Rate Limiting
Control request throughput to the Prism AI Gateway with configurable rate limits.
About
Rate limiting protects your gateway from traffic spikes and controls API consumption. Prism enforces rate limits at the gateway level, returning 429 responses when thresholds are exceeded. When rate limited, the gateway includes X-Ratelimit-* headers so clients know when to retry.
Configuration
Rate limiting is configured in your config.yaml file at the gateway level:
rate_limiting:
enabled: true
global_rpm: 1000 # Maximum requests per minute (0 = unlimited)

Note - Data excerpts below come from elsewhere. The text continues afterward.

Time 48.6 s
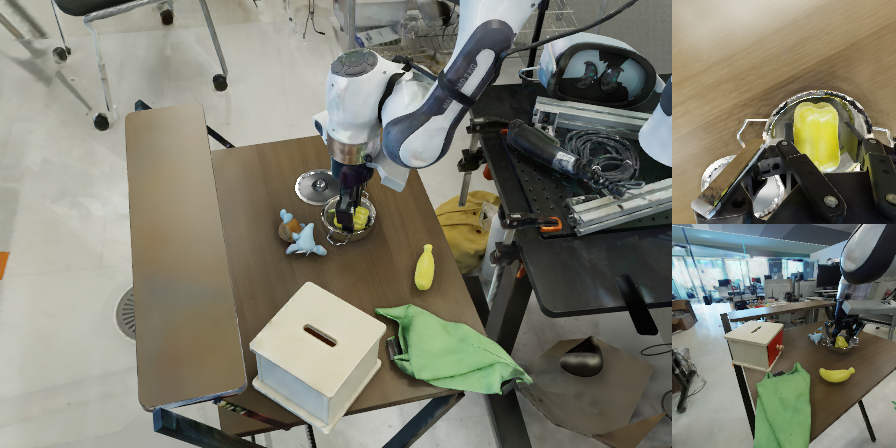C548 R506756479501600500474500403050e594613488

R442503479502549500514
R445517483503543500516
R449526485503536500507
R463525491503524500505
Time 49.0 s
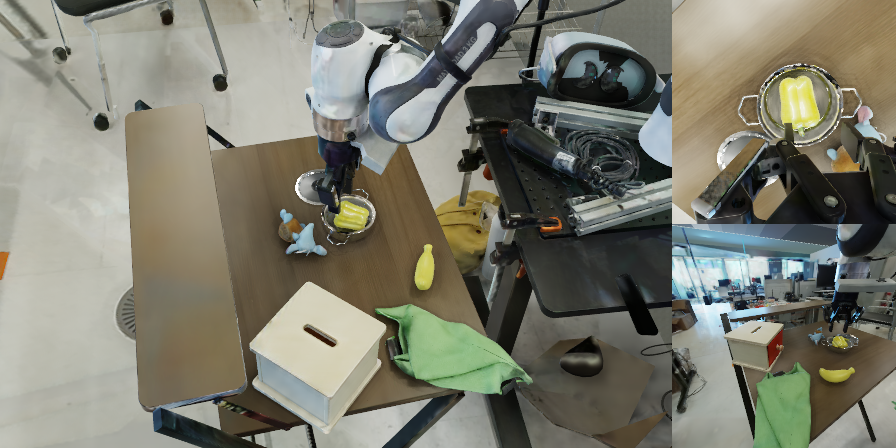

The global_rpm setting applies to all incoming requests through this gateway instance. Set it to 0 for unlimited requests, or specify a positive integer to enforce a per-minute ceiling.
Note
Rate limiting is enforced globally across all requests to the gateway. Per-user, per-key, or per-model rate limiting is not currently supported.
Response headers
When rate limiting is enabled, every response includes headers that tell you about your current quota:
| Header | Description |
|---|---|
X-Ratelimit-Limit-Requests | The maximum number of requests allowed per minute |
X-Ratelimit-Remaining-Requests | How many requests you have left in the current minute |
X-Ratelimit-Reset-Requests | Unix timestamp (seconds) when the rate limit window resets |
Use these headers to monitor your usage and back off before hitting the limit.
Error response (429)
When you exceed the rate limit, the gateway returns a 429 status code with this error body:
{
"error": {
"type": "rate_limit_exceeded",
"code": "rate_limit_exceeded",
"message": "Rate limit exceeded. Please retry after the window resets."
}
}
Reading rate limit headers
Here’s how to inspect rate limit headers using cURL:
curl -i -X POST https://gateway.futureagi.com/v1/chat/completions \
-H "Authorization: Bearer sk-prism-..." \
-H "Content-Type: application/json" \
-d '{
"model": "gpt-4o",
"messages": [{"role": "user", "content": "Hello"}]
}'
The -i flag includes response headers in the output. Look for the X-Ratelimit-* headers in the response.
Handling rate limit errors
When you receive a 429 response, wait until the X-Ratelimit-Reset-Requests timestamp before retrying. Here’s how to implement retry logic in your application:
import time
from prism import Prism
from prism._exceptions import PrismError
client = Prism(
api_key="sk-prism-...",
base_url="https://gateway.futureagi.com"
)
def call_with_retry(max_retries=3):
for attempt in range(max_retries):
try:
return client.chat.completions.create(
model="gpt-4o",
messages=[{"role": "user", "content": "Hello"}],
)
except PrismError as e:
if "rate_limit" in str(e).lower() and attempt < max_retries - 1:
# Exponential backoff: 1s, 2s, 4s
time.sleep(2 ** attempt)
continue
raise
result = call_with_retry()
print(result)import { Prism, RateLimitError } from "@futureagi/prism";
const client = new Prism({
apiKey: "sk-prism-...",
baseUrl: "https://gateway.futureagi.com",
});
async function callWithRetry(maxRetries = 3) {
for (let attempt = 0; attempt < maxRetries; attempt++) {
try {
return await client.chat.completions.create({
model: "gpt-4o",
messages: [{ role: "user", content: "Hello" }],
});
} catch (error) {
if (error instanceof RateLimitError && attempt < maxRetries - 1) {
// Exponential backoff: 1s, 2s, 4s
await new Promise((resolve) =>
setTimeout(resolve, Math.pow(2, attempt) * 1000)
);
continue;
}
throw error;
}
}
}
const result = await callWithRetry();
console.log(result); Tip
Use exponential backoff when retrying. Start with a short delay (1 second) and double it with each retry. This prevents overwhelming the gateway when multiple clients hit the limit simultaneously.